Silence is Golden 🙂
I don’t know who said that, but after the taxi dropped me home at 9.30am this morning, (after an overnight stay away), I couldn’t help but be struck by the silence.
It’s Saturday here in Melbourne and the usual weekend shoppers, zooming up my short steep road in their cars, were completely absent.
No walkers, joggers, cyclists or runners.
No mothers pushing prams or pushers up the steep footpath.
The unique sound of what I thought might be Currawongs filled the background. (I have yet to share a photo of an Australian Currawong – I have a couple, but they’re not very good).
The wind had dropped and the forecast showers were absent. It was sooooooo quiet, almost like the end of the earth, and I couldn’t help but be overjoyed at the absence of human sound. If you’ve read my previous post you’ll know what I’m talking about.
I caught the lift upstairs to my apartment and after dropping my overnight bag on the floor, flung the sliding door open on to the balcony to let air into the stuffy room.
I heard tweets, chattering, birdsong and then a gentle whisper as a slight breeze sprung up.
The Fairy Wrens were back.
The birdsong was reminiscent of the lovely country sounds I first heard when I moved to the area in October, 2016.
Then one female Superb Fairy-wren dropped from the balcony fence down to the potted herbs and jumped from pot to pot and over to the bird/pest control netted hutch looking for seeds or some other tasty morsel. She walked over the fine netting and I frantically looked for the camera case as I’d put all the cameras away yesterday and stored them in a different place (other than under my desk or beside my desk chair).
Then I spotted a male Superb Fairy-Wren scrambling around the pots under the bird control netted hutch.
So much for bird control 😀
I went out to lift the netting so it could get away as it seemed to have forgotten its entry point, then grabbed the plastic watering jug to give some of the potted plants a drink. I hadn’t watered them before I left home late yesterday morning as it was supposed to rain this morning.
When I came back outdoors with the full watering pot, I heard frantic cheeping and a very frightened little wren.
It had jumped off the Marigold pot and got caught between the line of plastic pots and the glass fence.

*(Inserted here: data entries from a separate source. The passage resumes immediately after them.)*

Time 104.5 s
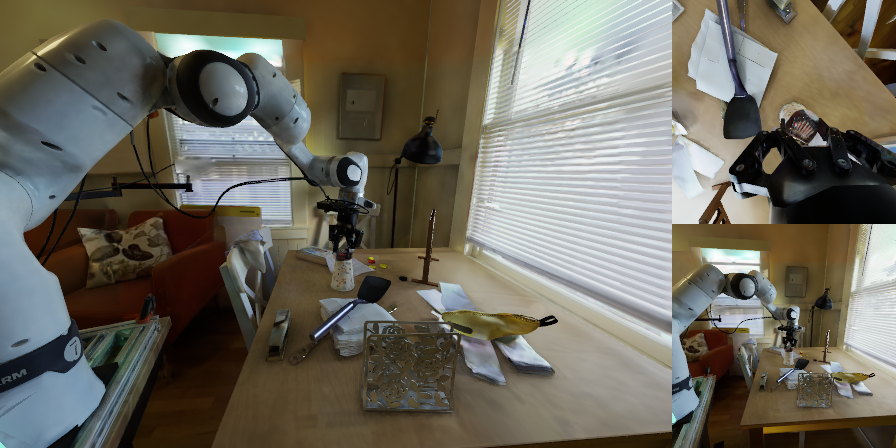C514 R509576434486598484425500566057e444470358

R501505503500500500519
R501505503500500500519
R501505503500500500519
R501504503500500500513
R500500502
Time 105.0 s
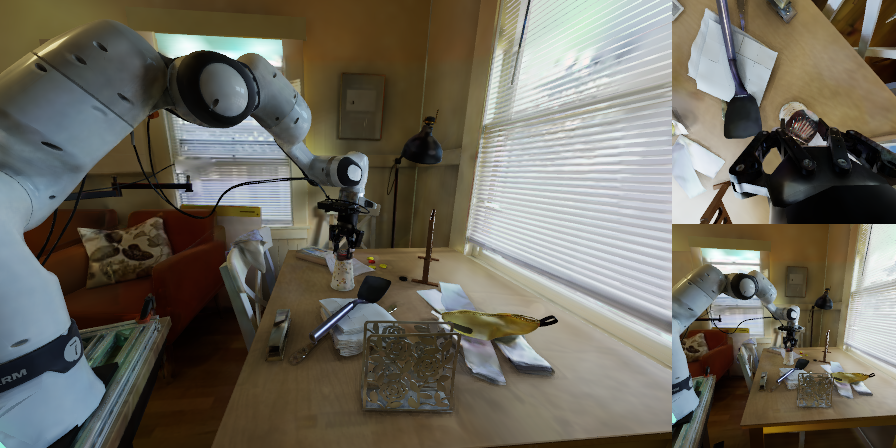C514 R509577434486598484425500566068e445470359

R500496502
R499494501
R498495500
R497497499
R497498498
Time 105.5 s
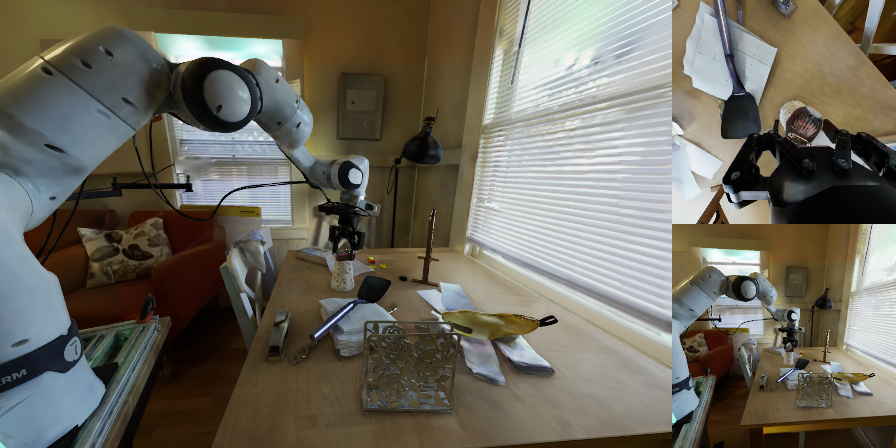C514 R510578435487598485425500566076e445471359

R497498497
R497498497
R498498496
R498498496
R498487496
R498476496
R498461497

It could obviously see the male wren on the Japanese Maple enjoying the sunshine through the glass, but couldn’t work out how to get through this clear (aka dirty) glass fence barrier.
I think this might have been the first time I had seen a distressed Fairy-wren outdoors at my current home. I pulled all the plastic pots out so there was more room, but for some reason the tiny bird couldn’t work out what to do.
You hopeless little thing I thought to myself and very slowly bent down and tried to carefully catch it in my cupped hands. This frightened it all the more.
I stood right back and silently waited.
Nope, it just could not work out why it couldn’t ‘walk through glass’ 😀
Human intervention was obviously needed before the frantic little bird keeled over in exhaustion.
Finally, I managed to catch the distressed little wren and slowly bring it up to the fence rail and release it.
It quickly flew to the male on the Maple tree and then the couple flew off to the other side of the road where they could rest in the thick hedge in the warm Autumn sunshine.
I feel like I’m in Heaven with the absence of construction workers and machinery noise.
The gentle warmth of the sun was so pleasant after the long hot Summer, that I couldn’t help but think…..Thank God for Silence.
………..and the distant caw-caw of the local Ravens and the chatter of the nearby House Sparrows spread the beautiful sound of Autumn.
It’s only after incessant jarring noise (of the construction workers all week) that you truly appreciate the Silence in this unique apartment location.
I was back to my positive happy self and all was well with the world…..or at least my world.
……and so I asked Mr Google who had first said this phrase.
What’s the origin of the phrase ‘Silence is golden’?
As with many proverbs, the origin of this phrase is obscured by the mists of time. There are reports of versions of it dating back to Ancient Egypt. The first example of it in English is from the poet Thomas Carlyle, who translated the phrase from German in Sartor Resartus, 1831, in which a character expounds at length on the virtues of silence:
That fuller version – ‘speech is silver; silence is golden’, is still sometimes used, although the shorter form is now more common.